Questionado sobre a sua carreira e se a música fará parte do seu percurso profissional, Diogo Pinto esclareceu que está a fazer o curso especializado de música no Conservatório do Vale do Sousa, na classe de trompa, admitindo ter também interesse por outras áreas da música.

“Estou a seguir o curso especializado de música no CVS, na classe de trompa do professor Nuno Costa. Terminei agora o 10º ano e pretendo seguir para a universidade. A longo prazo gostaria de explorar outras áreas da música, como direção e composição.”, atalhou, reconhecendo que em Portugal as possibilidades de se singrar  profissionalmente na área da música são bastantes limitadas.

“Se o governo investisse mais na cultura, havia condições para fazer carreira em Portugal. Como isso não acontece, já estou mentalizado que terei de ir lá para fora…”

Fotografia: Diogo Pinto

“Se o governo investisse mais na cultura, havia condições para fazer carreira em Portugal. Como isso não acontece, já estou mentalizado que terei de ir lá para fora… Talvez Alemanha, Áustria ou Holanda”, afirmou.

Questionado sobre a importância e a notoriedade que o Conservatório do Vale do Sousa tem atualmente, Diogo Pinto não hesitou em confirmar que a instituição dispõe de um excelente corpo de docentes, sendo uma referência na região.

“O Conservatório do Vale do Sousa tem excelentes professores, alunos empenhados em aprender, está muito bem organizado e tem boas instalações. A Diretora Pedagógica, professora Fernanda Alves, é uma ótima pessoa e está sempre disponível para nos ajudar no que for preciso”, confessou, reiterando que esta área deveria ser encarada da mesma forma que os ditos cursos tradicionais, como a medicina e as engenharias.

“Sim, considero que se deve olhar para os cursos de música da mesma maneira que se olha para os cursos de medicina, engenharia ou arquitetura. Não entendo por que razão a maioria das pessoas acha que música não é curso nem um modo de vida com futuro. Felizmente, os meus pais sempre me apoiaram nesta decisão de seguir música”, atalhou.

Como chefe de naipe que é, Diogo Pinto admitiu que tem de estar sempre à altura  e corresponder ao que lhe é solicitado enquanto responsável de secção, motivando os demais elementos.

“O chefe de naipe tem de dar o exemplo, tem de estar sempre à altura do desafio e ajudar/incentivar os outros membros do naipe a superarem-se a si próprios. Não é fácil, mas vou dando o meu melhor e sei que posso contar sempre com a ajuda do meu maestro, o professor Filipe Fernandes”, confirmou,  reconhecendo que no Conservatório do Vale do Sousa o seu trabalho é respeitado pelos colegas e amigos.

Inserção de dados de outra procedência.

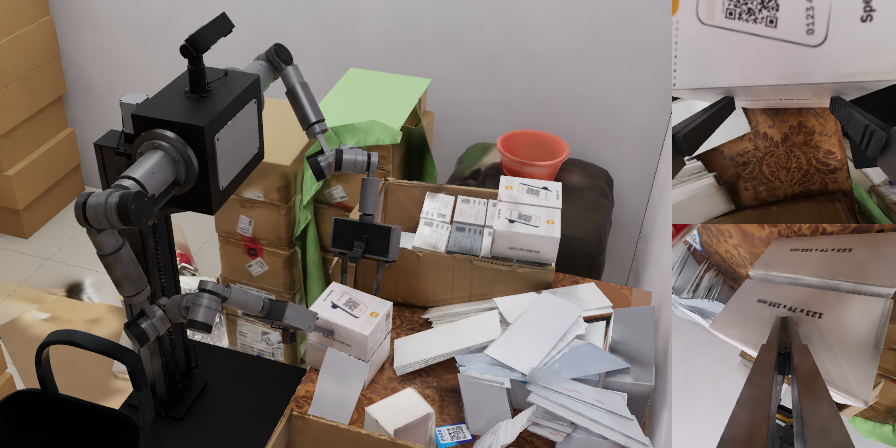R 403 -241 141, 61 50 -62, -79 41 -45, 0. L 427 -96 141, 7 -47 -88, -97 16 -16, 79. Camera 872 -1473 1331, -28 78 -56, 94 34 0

“Penso que ganhar o concurso também foi uma prova de que o meu trabalho também é valorizado fora das minhas raízes”, asseverou, referindo que nem sempre é fácil conciliar o ensino da música com os demais estudos.

“Nem sempre é fácil, principalmente na fase dos testes e das provas, mas com empenho e determinação tudo se consegue”, lembrou.

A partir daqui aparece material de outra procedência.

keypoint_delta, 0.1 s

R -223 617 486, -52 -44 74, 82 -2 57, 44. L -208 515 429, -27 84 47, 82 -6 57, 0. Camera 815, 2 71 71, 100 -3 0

O ’Concurso Jovens Trompistas’’ tem como propósitos estimular e incentivar os jovens para o estudo da trompa e foi instituído com o objetivo de possibilitar que os executantes deste instrumento, durante a fase de pandemia, pudessem continuar a exercitar a paixão pela música.

O júri foi constituído professores de trompa e trompistas de referência nacional, com vasta experiência no panorama musical português.